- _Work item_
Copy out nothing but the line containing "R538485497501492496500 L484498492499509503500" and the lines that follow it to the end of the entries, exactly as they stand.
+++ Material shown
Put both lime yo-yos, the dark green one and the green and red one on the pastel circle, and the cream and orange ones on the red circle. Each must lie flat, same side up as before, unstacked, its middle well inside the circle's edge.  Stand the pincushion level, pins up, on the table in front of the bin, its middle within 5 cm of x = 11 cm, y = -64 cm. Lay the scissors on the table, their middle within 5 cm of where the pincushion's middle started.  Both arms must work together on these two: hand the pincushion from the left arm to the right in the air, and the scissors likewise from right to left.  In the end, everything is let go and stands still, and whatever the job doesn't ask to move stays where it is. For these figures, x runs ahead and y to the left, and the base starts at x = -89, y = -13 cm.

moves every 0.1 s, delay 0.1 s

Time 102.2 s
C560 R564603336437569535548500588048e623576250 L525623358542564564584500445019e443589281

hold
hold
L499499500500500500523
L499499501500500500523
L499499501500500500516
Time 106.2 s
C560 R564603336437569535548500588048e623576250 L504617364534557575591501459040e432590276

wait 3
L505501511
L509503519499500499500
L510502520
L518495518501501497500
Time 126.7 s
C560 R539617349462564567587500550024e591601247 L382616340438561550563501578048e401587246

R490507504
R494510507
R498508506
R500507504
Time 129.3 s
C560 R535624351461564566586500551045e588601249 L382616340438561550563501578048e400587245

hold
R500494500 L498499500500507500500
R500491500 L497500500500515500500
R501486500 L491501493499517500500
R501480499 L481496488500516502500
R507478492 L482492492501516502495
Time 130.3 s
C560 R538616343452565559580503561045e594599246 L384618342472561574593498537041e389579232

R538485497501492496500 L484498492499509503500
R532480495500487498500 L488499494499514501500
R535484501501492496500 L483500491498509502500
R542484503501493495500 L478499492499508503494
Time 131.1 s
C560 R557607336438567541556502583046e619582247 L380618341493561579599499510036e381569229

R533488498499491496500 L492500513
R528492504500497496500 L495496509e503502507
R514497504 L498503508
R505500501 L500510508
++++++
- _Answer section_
R538485497501492496500 L484498492499509503500
R532480495500487498500 L488499494499514501500
R535484501501492496500 L483500491498509502500
R542484503501493495500 L478499492499508503494
Time 131.1 s
C560 R557607336438567541556502583046e619582247 L380618341493561579599499510036e381569229

R533488498499491496500 L492500513
R528492504500497496500 L495496509e503502507
R514497504 L498503508
R505500501 L500510508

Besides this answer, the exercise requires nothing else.